Un modelo improbable
Al examinar un vicio que convierte incluso las cosas más pequeñas en una competencia, podría ser útil considerar la vida y el ejemplo de San Luis, Rey de Francia. ¿Qué podría ser más tentador que tener todo el poder de un rey y jugar juegos de estado de manera importante?
Un rey, desde casi cualquier perspectiva, es el ganador. Él tiene la mayor fama, dinero y poder. La mayoría de los juguetes, ropa y vacaciones. Puede enseñorearse de su poder sobre nobles menores y plebeyos por igual, frotando sus narices en su estatus supremo.
San Luis hizo lo contrario.
Era conocido por ser un hombre de notable humildad y paz. Participó en la misa con frecuencia, reformó el sistema de justicia de Francia para hacerlo más justo, patrocinó la creación de hospitales y, en general, fue amado como un rey que no ejercía su poder sobre sus súbditos. Fue un buen padre que enseñó a su hijo a practicar la virtud y evitar el pecado. Señaló a su hijo el valor de cultivar una vida espiritual y cómo amar a Dios es más importante que todo lo demás.
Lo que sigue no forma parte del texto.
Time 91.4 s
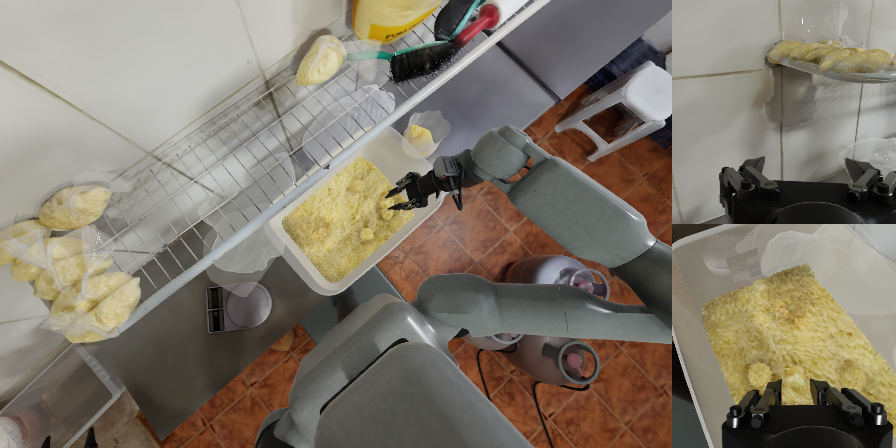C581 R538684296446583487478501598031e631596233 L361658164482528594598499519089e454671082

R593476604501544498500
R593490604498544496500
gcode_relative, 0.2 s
San Luis evitó los juegos de rol. Si tuviera que adivinar cómo pudo hacerlo, la respuesta es bastante simple.
Zahl nos señala la dirección correcta cuando escribe: “¿Qué hace que los juegos de rol sean tan atractivos? Bueno, en los términos más simples, todos deben sentir que valen algo. Todos hacemos la pregunta: '¿Importo?' Se lo pedimos a nuestros seres queridos y se lo pedimos a la sociedad. Se lo pedimos a nuestras cuentas bancarias y se lo pedimos a nuestros jefes. Necesitamos saber que somos suficientes”.
Todos queremos saber que somos suficientes, que tenemos valor. Los juegos de estatus son una forma de intentar crear valor, pero nunca funcionan porque siempre hay otro juego que jugar, otro oponente. Incluso se dice que Alejandro Magno lloró cuando vio que no había más mundos que conquistar. Era dueño de un gran imperio pero estaba triste porque no era suficiente.
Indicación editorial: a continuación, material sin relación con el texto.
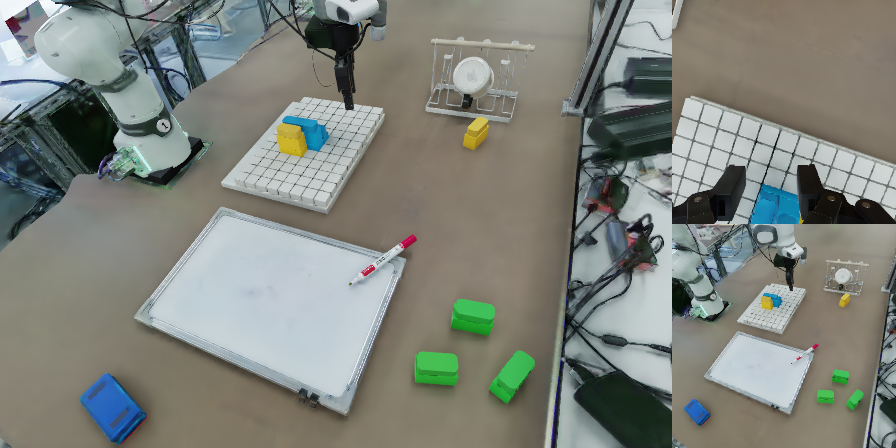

San Luis buscó el valor personal de una manera completamente diferente. Entendió que ninguna victoria en este mundo lo satisfaría, sin importar el juego. Como le aconseja a su hijo: “ Fija todo tu corazón en Dios, y ámalo con todas tus fuerzas, porque sin esto nadie puede salvarse ni tener ningún valor”.
En otras palabras, nuestro valor surge del hecho de que Dios nos creó, nos ama y nos invita a amarlo a Él también. Es un don divino, no ligado al estatus (al rol), dispensado gratuitamente, sin expectativas. Dios ya nos ha ayudado a todos a ganar el juego.